The trial also gathered data on whether doctors and nurses were willing to use an alert system such as TREWS. For instance, 89 percent of its notifications were actually evaluated rather than dismissed automatically, as Molander described happening with some other systems. Health care providers’ willingness to check the program could be because TREWS cut the high rate of false sepsis-warning notifications by a factor of 10, according to a press release from Bayesian Health, reducing the barrage of alerts and making it easier to distinguish which patients were in real danger. “That’s mind-blowing,” Molander says. “That is really important because it allows providers to increase their trust in machine learning.”
Building trust is important, but so is collecting evidence. Health care institutions would not be likely to accept machine-learning systems without proof they work well. “In tech, people are much more willing to adopt new ideas if they believe in the thought process. But in medicine, you really need rigorous data and prospective studies to support the claim to get scalable adoption,” Saria says.
“In some sense, we are building the products while also building the evidence base and the standards for how the work needs to be conducted and how potential adopters need to be scrutinizing the tools that we’re building,” Sendak says.
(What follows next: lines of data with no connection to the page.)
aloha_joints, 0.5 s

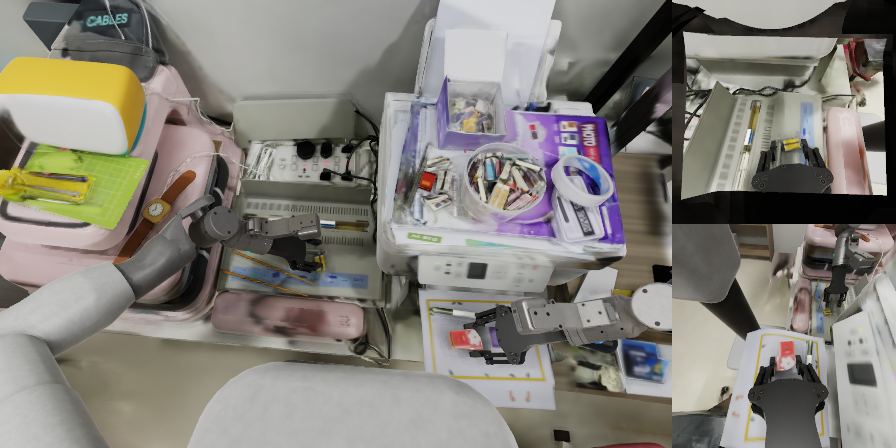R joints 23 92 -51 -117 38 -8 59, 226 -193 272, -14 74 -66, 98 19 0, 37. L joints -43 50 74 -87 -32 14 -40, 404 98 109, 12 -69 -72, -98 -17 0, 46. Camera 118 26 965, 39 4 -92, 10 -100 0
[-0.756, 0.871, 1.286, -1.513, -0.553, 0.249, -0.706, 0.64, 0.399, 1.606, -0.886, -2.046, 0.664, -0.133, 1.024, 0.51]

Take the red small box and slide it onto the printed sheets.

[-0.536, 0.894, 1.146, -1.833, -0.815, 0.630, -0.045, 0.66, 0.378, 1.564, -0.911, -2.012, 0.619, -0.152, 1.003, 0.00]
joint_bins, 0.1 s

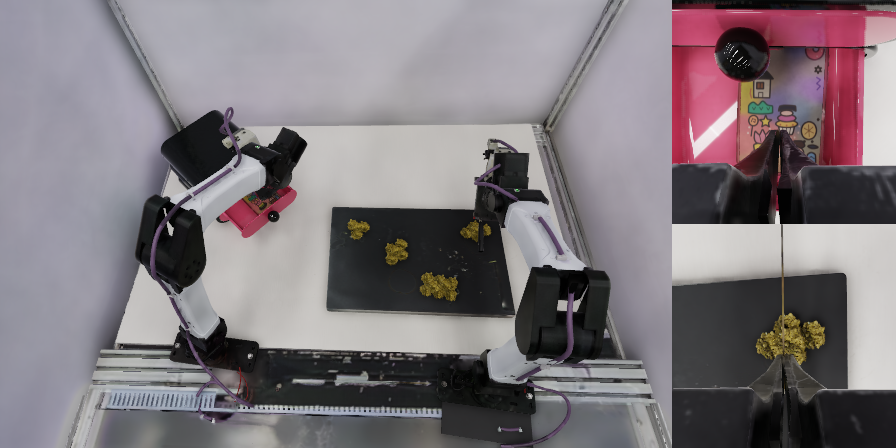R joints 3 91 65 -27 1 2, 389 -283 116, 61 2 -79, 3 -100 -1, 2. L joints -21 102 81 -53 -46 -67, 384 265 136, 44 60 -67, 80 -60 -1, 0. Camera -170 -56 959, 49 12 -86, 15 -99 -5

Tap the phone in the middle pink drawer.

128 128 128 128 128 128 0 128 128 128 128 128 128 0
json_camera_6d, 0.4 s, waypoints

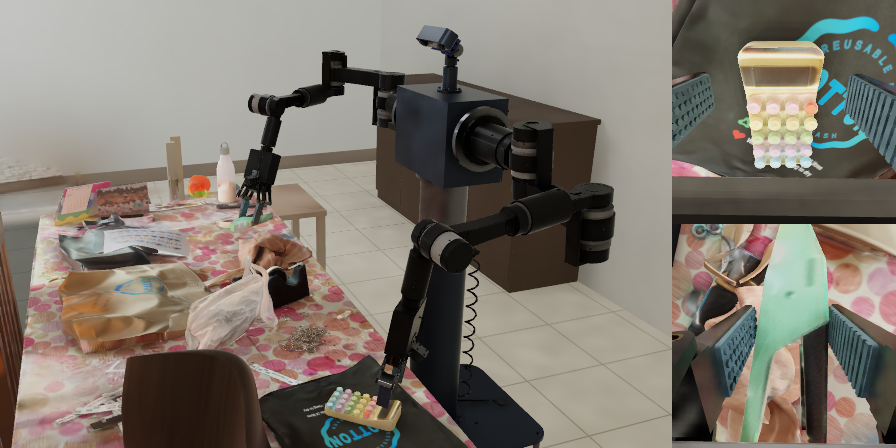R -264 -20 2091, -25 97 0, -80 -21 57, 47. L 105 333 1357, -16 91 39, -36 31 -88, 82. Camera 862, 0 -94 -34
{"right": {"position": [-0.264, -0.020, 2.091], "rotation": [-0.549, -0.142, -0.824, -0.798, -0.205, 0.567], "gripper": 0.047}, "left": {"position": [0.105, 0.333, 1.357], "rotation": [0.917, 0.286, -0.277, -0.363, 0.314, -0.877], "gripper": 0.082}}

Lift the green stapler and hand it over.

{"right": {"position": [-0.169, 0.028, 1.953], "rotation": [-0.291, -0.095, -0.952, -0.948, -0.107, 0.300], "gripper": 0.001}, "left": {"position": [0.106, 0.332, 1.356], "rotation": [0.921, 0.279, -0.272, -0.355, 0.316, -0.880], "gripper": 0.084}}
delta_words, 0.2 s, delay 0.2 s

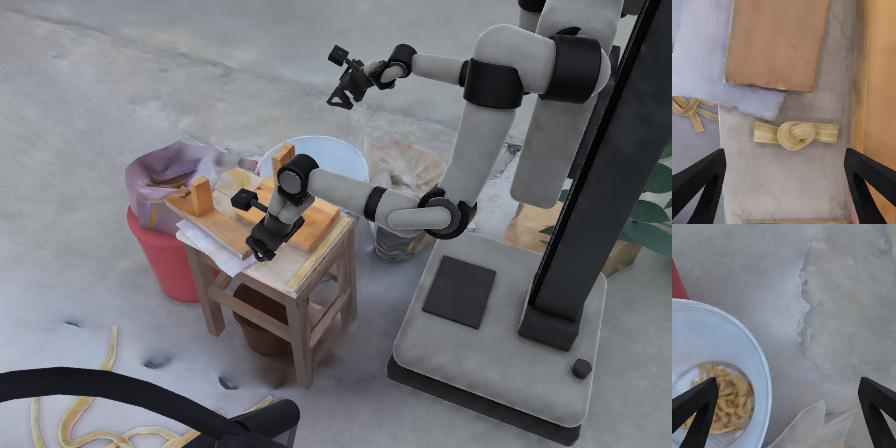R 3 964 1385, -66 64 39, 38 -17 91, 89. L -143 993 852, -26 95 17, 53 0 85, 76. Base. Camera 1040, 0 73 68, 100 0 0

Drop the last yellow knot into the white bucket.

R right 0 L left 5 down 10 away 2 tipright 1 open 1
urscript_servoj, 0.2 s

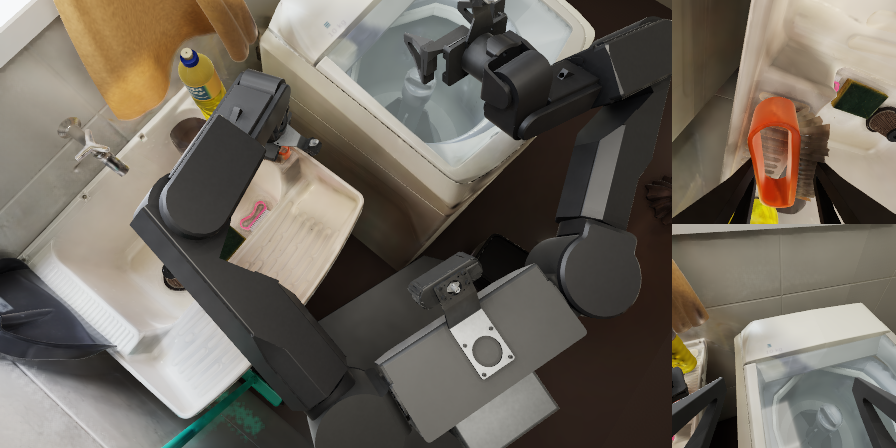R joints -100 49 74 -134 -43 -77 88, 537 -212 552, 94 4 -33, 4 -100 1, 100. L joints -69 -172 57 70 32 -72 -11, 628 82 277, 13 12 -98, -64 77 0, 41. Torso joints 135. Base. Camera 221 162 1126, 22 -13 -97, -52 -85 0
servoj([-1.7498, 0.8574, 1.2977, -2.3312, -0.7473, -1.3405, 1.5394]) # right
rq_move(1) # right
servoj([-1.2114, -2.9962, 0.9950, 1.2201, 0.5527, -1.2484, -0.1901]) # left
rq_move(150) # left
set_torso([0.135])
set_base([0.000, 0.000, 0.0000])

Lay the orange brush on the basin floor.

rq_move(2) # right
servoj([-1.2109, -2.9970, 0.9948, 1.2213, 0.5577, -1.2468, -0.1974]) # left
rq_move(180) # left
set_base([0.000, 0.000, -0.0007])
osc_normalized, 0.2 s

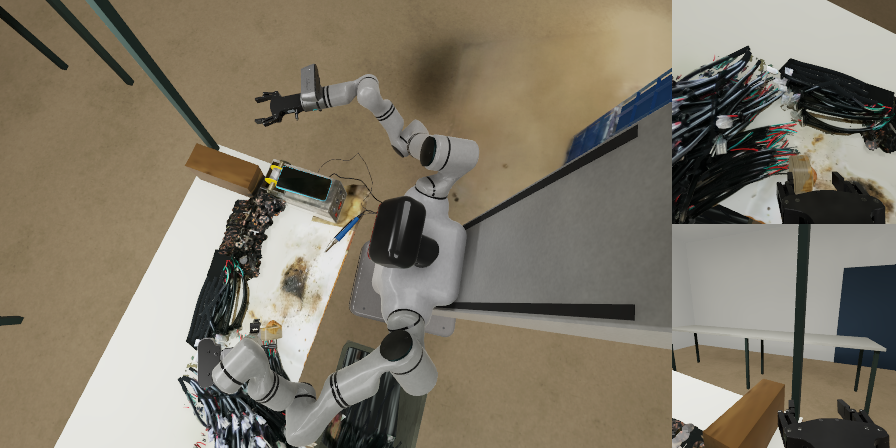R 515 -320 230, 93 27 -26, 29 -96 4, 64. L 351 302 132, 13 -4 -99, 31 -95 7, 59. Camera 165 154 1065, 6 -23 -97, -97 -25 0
Achieving widespread adoption for any algorithmic alert system is challenging because different hospitals may use different electronic-records software or may already have a competing system in place. Many hospitals also have limited resources, which makes it difficult for them to assess the effectiveness of an algorithmic alert tool—or to access technical support when such systems inevitably require repairs, updates or troubleshooting.
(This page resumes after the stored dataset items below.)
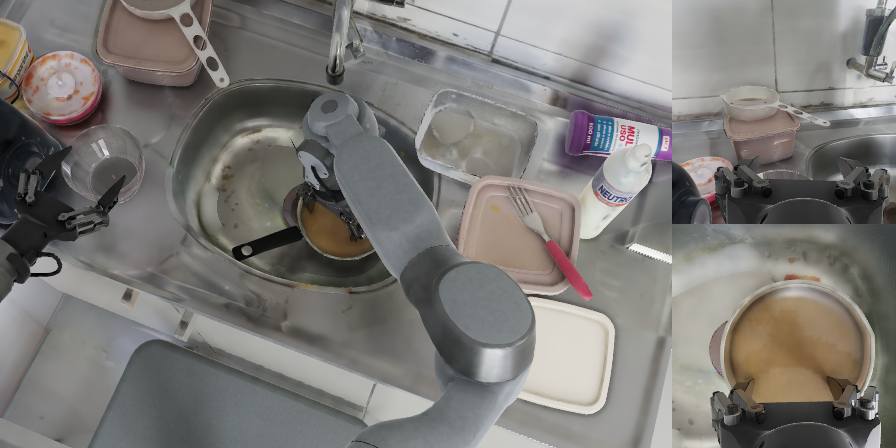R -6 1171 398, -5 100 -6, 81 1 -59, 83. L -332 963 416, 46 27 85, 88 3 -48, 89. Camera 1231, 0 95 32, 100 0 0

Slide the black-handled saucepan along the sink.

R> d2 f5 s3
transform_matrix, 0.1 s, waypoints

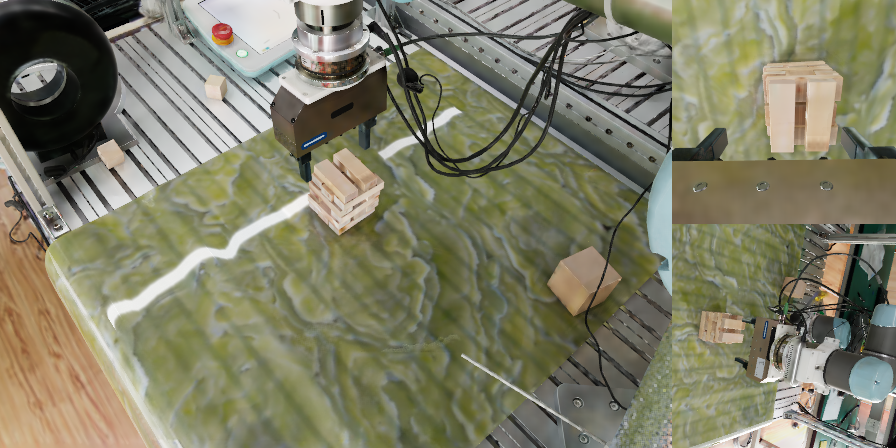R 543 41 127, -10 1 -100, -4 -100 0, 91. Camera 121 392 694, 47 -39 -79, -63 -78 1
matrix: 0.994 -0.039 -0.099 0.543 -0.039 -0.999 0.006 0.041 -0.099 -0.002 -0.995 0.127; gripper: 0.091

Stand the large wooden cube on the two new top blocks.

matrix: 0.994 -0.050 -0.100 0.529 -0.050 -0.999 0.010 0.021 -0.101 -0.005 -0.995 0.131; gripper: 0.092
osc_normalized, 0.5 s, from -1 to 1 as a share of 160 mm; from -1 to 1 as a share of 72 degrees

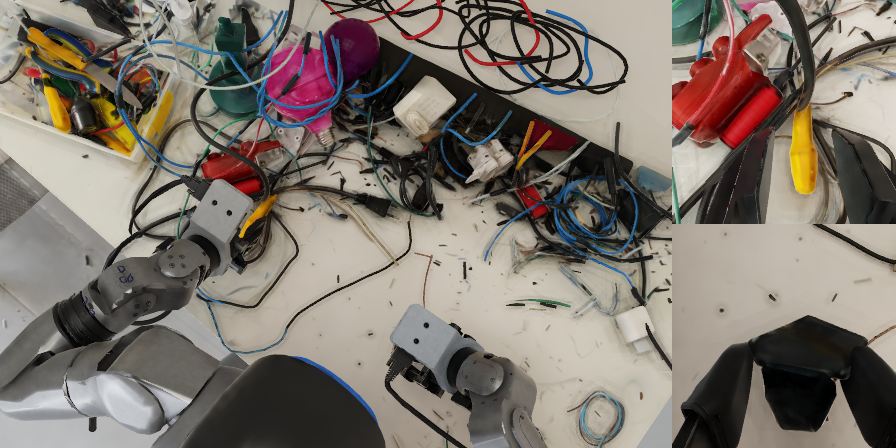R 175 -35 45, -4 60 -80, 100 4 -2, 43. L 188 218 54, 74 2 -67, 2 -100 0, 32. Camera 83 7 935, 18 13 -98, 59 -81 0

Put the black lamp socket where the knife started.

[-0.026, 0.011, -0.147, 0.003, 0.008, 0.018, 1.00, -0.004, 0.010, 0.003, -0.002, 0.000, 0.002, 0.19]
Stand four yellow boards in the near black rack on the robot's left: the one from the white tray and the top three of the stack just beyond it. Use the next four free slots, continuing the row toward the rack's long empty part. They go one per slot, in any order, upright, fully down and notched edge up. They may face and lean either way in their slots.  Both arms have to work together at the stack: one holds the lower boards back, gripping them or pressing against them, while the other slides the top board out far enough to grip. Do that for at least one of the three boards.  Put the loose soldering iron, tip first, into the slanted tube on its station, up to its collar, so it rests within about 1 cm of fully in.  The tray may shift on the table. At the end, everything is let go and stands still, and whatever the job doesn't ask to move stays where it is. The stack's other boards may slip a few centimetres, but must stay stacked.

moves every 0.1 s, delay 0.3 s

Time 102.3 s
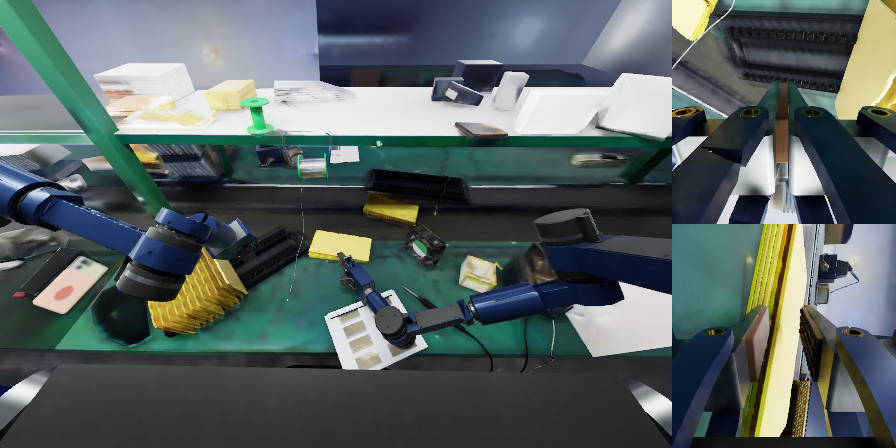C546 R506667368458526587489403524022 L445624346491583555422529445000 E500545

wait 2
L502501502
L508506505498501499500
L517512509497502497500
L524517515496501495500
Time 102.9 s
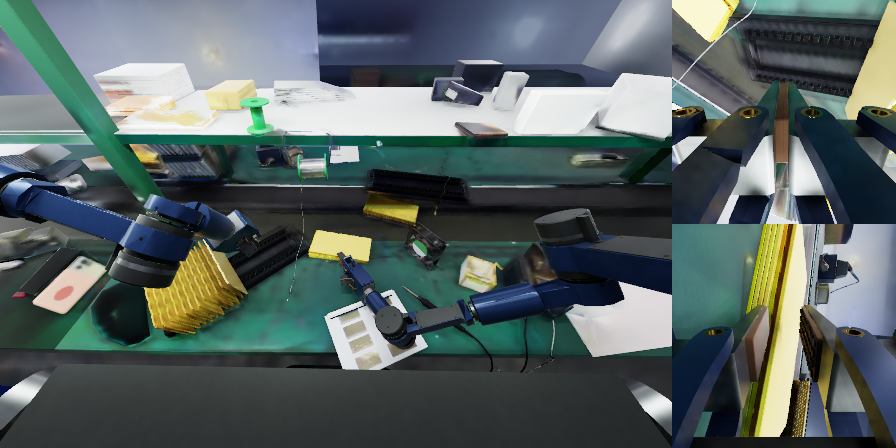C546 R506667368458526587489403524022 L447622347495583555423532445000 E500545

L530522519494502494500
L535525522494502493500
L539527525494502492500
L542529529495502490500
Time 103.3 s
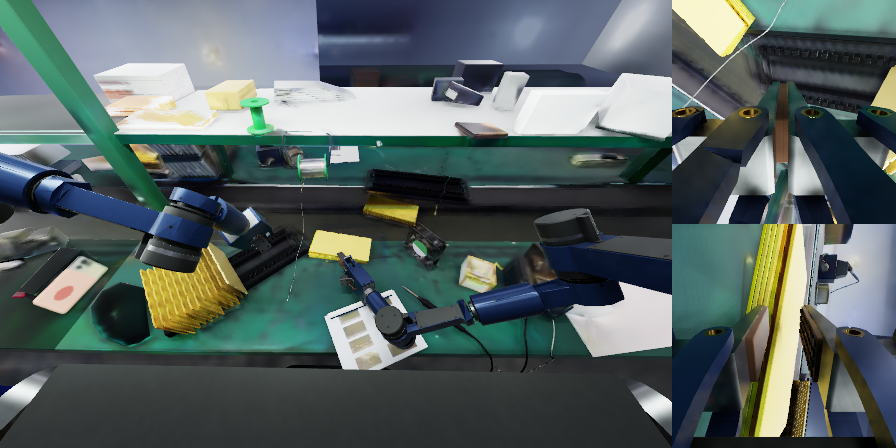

Still, Saria hopes to use the new trial data to expand the use of TREWS. She says she is building partnerships with multiple electronic-records companies so she can incorporate the algorithm into more hospital systems. She also wants to explore whether machine-learning algorithms could warn about other complications people can experience in hospitals. For instance, some patients must be monitored for cardiac arrest, heavy bleeding and bedsores, which can impact health during hospital stays and recuperation afterward.
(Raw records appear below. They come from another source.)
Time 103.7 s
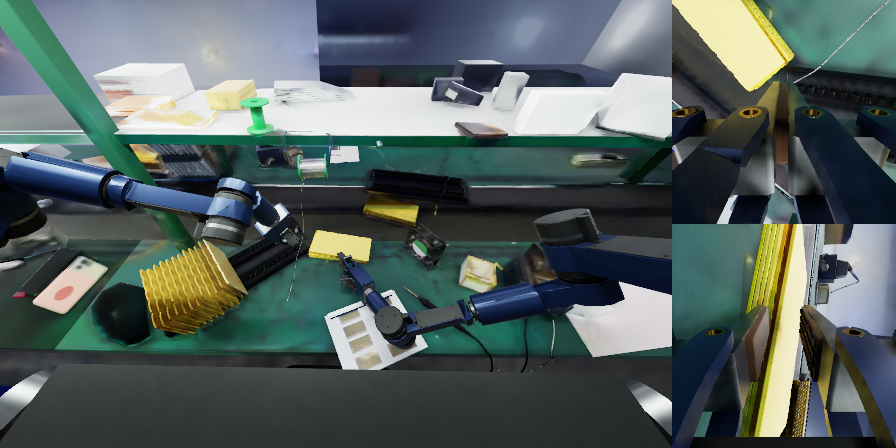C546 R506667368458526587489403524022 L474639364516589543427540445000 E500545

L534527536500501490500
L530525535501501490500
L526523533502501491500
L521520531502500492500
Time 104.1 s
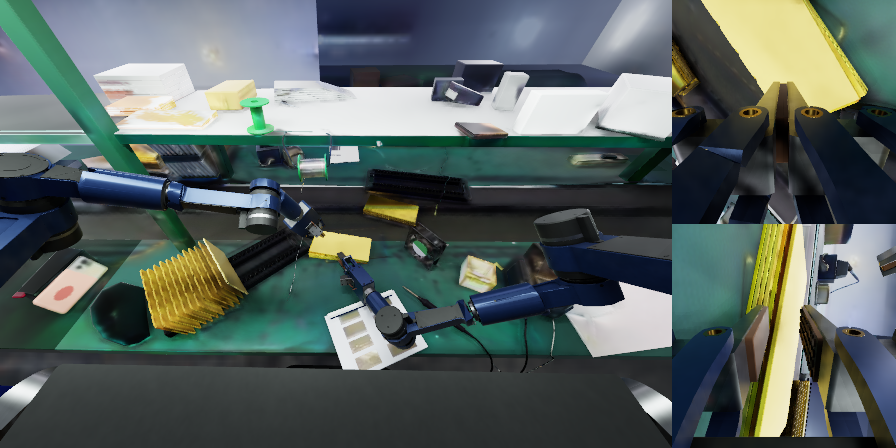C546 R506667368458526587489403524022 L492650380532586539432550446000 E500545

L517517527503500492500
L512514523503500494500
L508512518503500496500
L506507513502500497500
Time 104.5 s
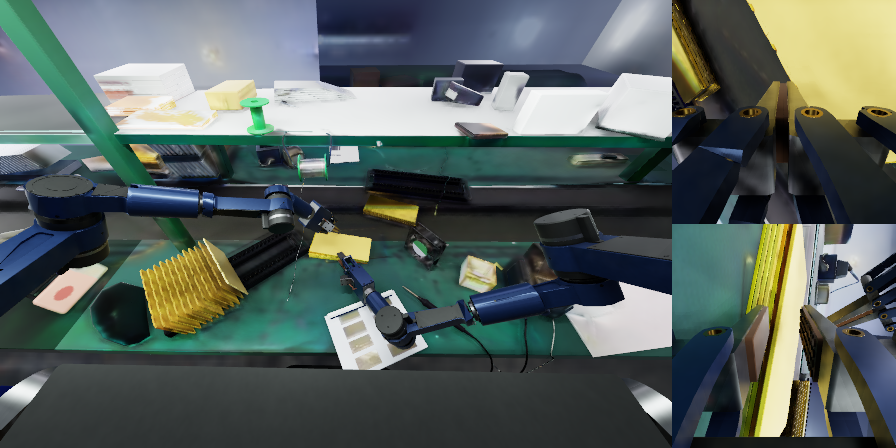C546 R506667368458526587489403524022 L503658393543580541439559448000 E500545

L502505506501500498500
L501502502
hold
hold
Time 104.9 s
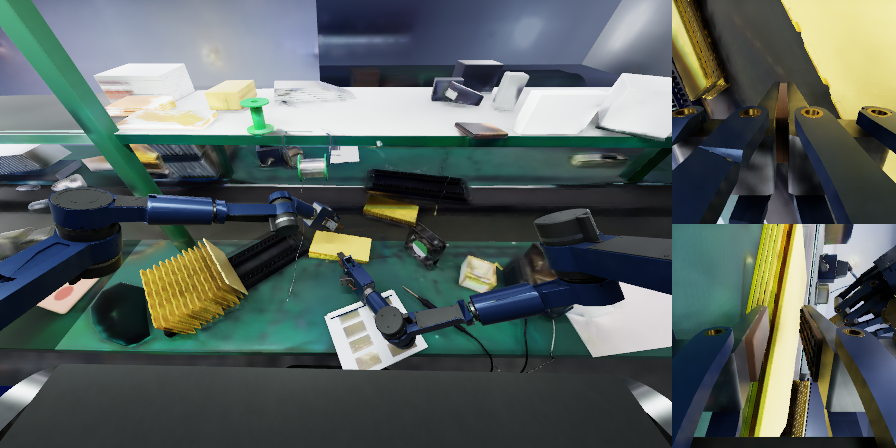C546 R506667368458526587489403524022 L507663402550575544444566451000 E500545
“We’ve had a lot of learning around what ‘AI done right’ looks like, and we’ve published significantly on it. But what this is now showing is AI done right actually gets provider adoption,” Saria says. By incorporating an AI program into existing records systems, where it can become part of a health care provider’s workflow, “you can suddenly start chopping your way through all these preventable harms in order to improve outcomes—which benefits the system, benefits the patient and benefits the clinicians.”